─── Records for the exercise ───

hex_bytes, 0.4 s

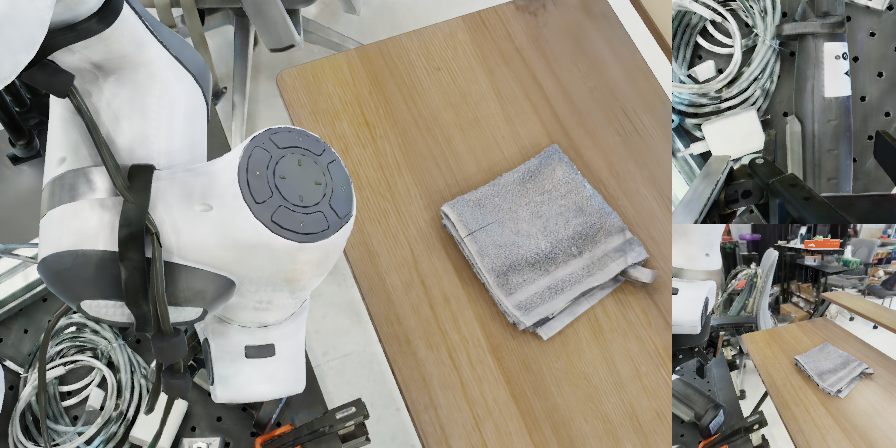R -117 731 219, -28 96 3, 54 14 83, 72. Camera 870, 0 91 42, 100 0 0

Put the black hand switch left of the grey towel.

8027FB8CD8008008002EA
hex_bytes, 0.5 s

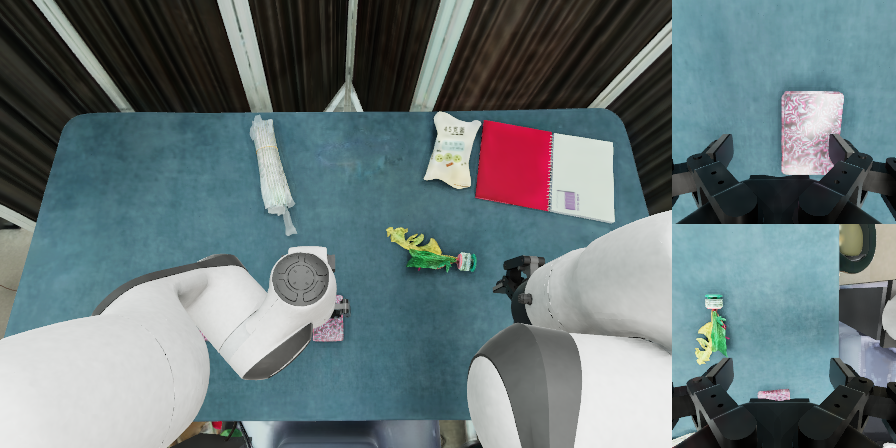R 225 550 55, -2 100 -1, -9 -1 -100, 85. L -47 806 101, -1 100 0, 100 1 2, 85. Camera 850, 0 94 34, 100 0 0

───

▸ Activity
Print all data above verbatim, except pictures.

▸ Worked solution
hex_bytes, 0.4 s

R -117 731 219, -28 96 3, 54 14 83, 72. Camera 870, 0 91 42, 100 0 0

Put the black hand switch left of the grey towel.

8027FB8CD8008008002EA
hex_bytes, 0.5 s

R 225 550 55, -2 100 -1, -9 -1 -100, 85. L -47 806 101, -1 100 0, 100 1 2, 85. Camera 850, 0 94 34, 100 0 0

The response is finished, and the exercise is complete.